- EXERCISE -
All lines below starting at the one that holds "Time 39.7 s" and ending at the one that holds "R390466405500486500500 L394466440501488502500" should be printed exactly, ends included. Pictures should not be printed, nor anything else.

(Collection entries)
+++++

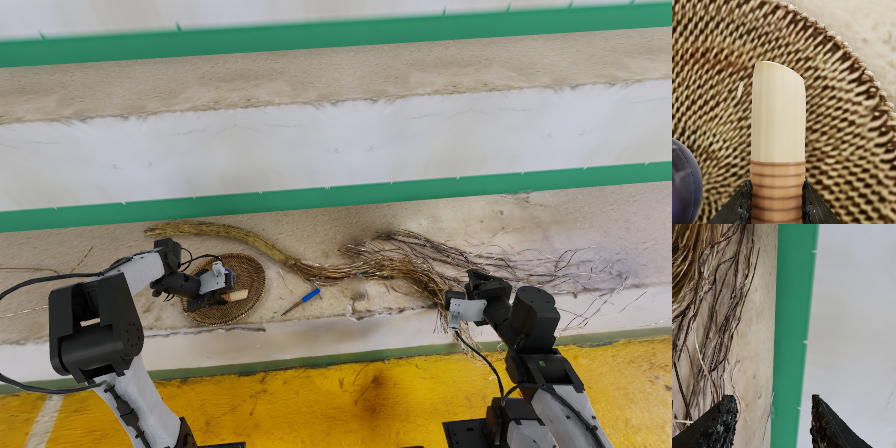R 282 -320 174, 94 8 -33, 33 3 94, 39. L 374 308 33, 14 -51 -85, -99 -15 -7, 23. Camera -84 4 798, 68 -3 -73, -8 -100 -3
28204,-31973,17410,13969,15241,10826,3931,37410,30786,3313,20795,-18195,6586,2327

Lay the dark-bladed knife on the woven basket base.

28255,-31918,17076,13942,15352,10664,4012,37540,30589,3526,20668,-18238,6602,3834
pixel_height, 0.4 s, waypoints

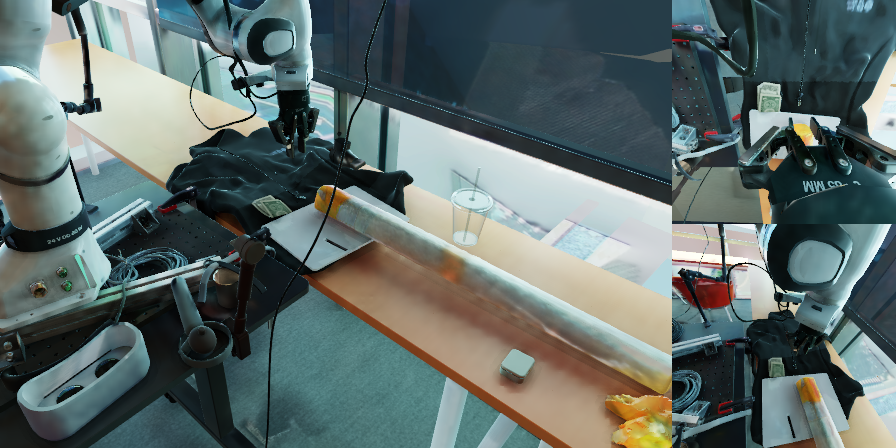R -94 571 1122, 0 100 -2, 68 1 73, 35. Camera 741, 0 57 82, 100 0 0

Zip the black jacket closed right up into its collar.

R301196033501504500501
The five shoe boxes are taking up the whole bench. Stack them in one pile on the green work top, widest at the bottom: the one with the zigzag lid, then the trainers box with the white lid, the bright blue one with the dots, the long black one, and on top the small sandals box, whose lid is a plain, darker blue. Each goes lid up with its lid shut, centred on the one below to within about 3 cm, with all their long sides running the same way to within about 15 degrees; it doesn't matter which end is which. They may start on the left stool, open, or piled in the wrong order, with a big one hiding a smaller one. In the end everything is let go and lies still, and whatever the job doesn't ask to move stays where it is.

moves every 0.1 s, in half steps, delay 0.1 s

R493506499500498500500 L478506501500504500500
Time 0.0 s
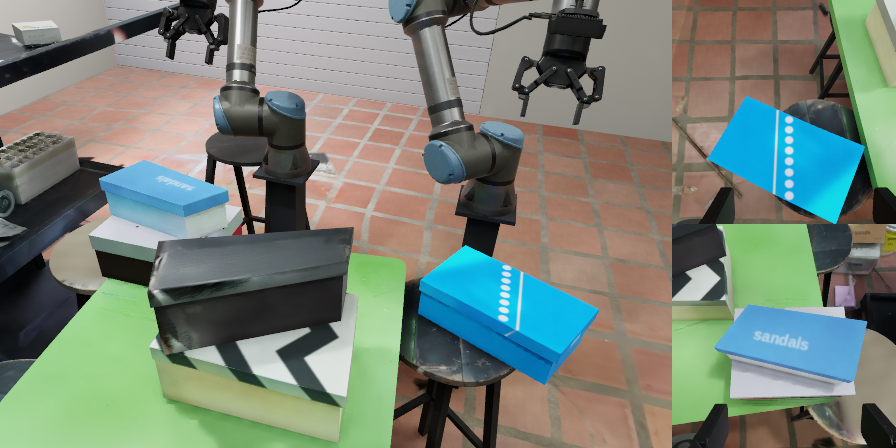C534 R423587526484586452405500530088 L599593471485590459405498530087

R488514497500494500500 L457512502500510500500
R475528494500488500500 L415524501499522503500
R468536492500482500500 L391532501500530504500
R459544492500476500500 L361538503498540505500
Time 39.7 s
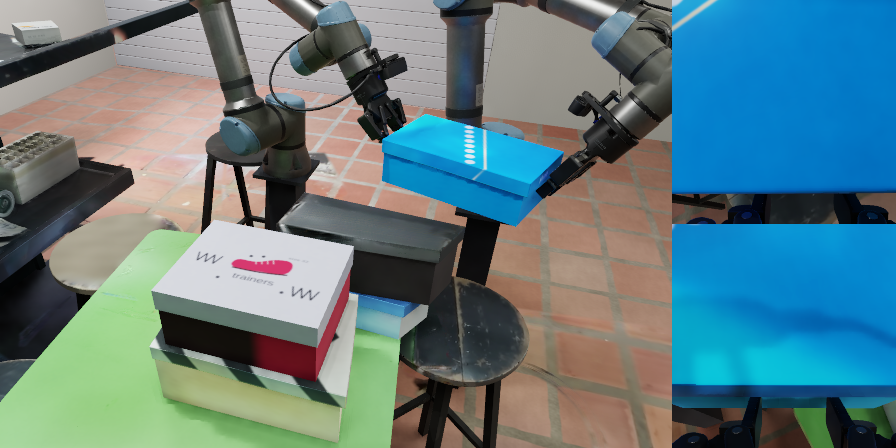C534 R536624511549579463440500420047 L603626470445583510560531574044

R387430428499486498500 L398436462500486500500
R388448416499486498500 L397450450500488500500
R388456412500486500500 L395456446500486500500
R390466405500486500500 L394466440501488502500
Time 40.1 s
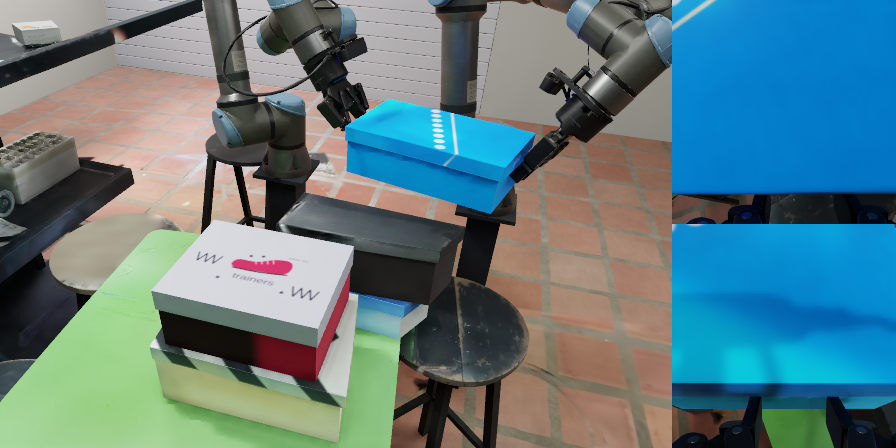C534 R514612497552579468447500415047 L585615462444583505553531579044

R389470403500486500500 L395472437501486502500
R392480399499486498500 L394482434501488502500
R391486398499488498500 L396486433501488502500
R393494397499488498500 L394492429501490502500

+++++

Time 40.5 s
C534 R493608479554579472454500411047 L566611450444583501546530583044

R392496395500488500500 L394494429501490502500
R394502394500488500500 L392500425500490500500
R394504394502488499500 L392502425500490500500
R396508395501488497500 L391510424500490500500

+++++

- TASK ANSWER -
Time 39.7 s
C534 R536624511549579463440500420047 L603626470445583510560531574044

R387430428499486498500 L398436462500486500500
R388448416499486498500 L397450450500488500500
R388456412500486500500 L395456446500486500500
R390466405500486500500 L394466440501488502500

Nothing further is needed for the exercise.